Mon premier film de l’année a été District 9. Les attentes, sans êtres exagérées, étaient assez élevées, puisqu’on m’en avait dit beaucoup de bien, beaucoup de critiques le décrivant par ailleurs comme le film de science-fiction le plus original depuis longtemps (sans jamais préciser jusqu’où allait ce « longtemps »). Ça ne mets pas forcément la barre très haute, tant il est vrai qu’en matière de science-fiction, le cinéma est souvent quelques décennies en retard sur la littérature, quand il ne se contente pas d’un « verni » de science-fiction pour appliquer les recettes hollywoodiennes de films bourrins. Mais quand même… j’avais des attentes, ce qui n’est généralement pas conseillé lorsqu’on voit un film la première fois, comme on sait.

Et, surprise! je n’ai pas été déçu. La facture visuelle est travaillée, le rythme est excellent, la réalisation inventive, le mélange des genres est réussi. Le scénario est souvent prévisible, mais atténue ce défaut par le fait qu’il ne prétend pas être une histoire à chute. Le critique de Solaris a regretté qu’un cliché se glisse au coeur du scénario, mais personnellement ça ne m’a pas gêné. Les amateurs de science-fiction « scientifique », de celles qui expliquent les phénomènes scientifiques et fait de la vulgarisation par la bande, par contre, seront déçus: District 9 évite soigneusement ces parages périlleux de la science-fiction (il est si facile de faire des erreurs) en n’expliquant rien au niveau scientifique. On se situe dans une science-fiction résolument « sociale », puisque tous les enjeux évoquent ceux des camps de réfugiés.

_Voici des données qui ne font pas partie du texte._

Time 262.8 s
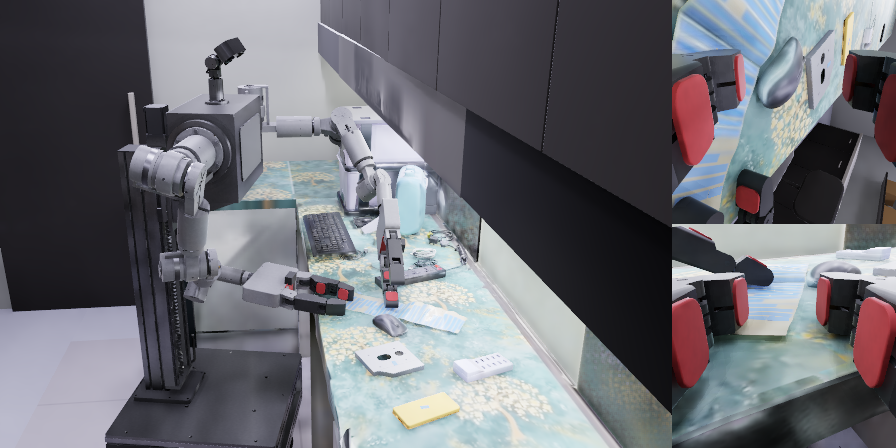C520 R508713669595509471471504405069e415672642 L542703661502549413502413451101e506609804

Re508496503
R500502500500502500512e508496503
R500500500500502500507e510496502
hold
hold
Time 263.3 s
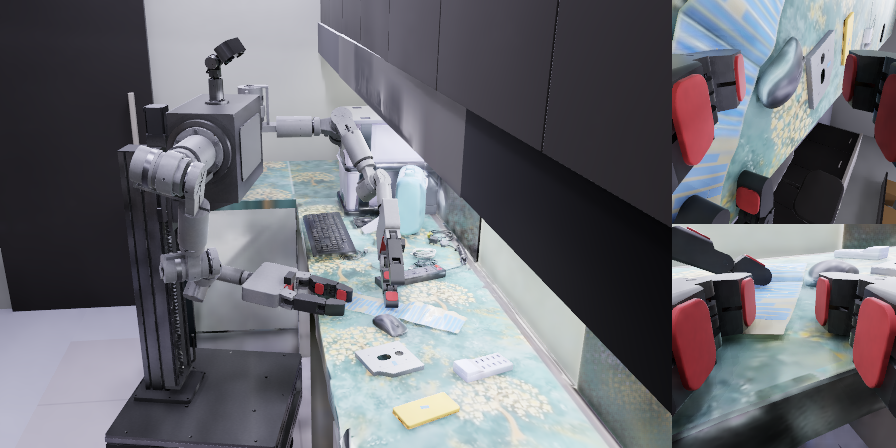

J’évoquais le mélange de genre: on a ici un petit morceau de film imitant le reportage-documentaire (qui va aussi bien de blairwitch project à To die for), du film de bidonville violent (on pense à l’excellent Cidade de Deus), au film de robots-combattants à la japonaise (pas d’exemple immédiat en tête qui ne soit pas des dessins animés), les films d’humains transformés (La Mouche), et même un tantinet de ET téléphone maison. On y voit aussi le thème du raciste forcé, pour des raisons de survie, de se cacher parmi ceux qu’il méprise et donc de transformer son regard sur eux (oserai-je évoqué un film qui aborde ce thème pas du tout dans le même registre? … bah, je l’ai déjà fait avec E.T. après tout… Rabbi Jacob!!!). Avec pareil mélange, ç’aurait pu donner une mélasse infâme, mais la sauce prend bien, et, pourvu qu’on apprécie le ton ultra-cynique et sans complaisance adopté, on passe un bon moment.

Je vous invite à jeter un coup d’oeil au court-métrage qui l’a inspiré et à cette note de Boulet.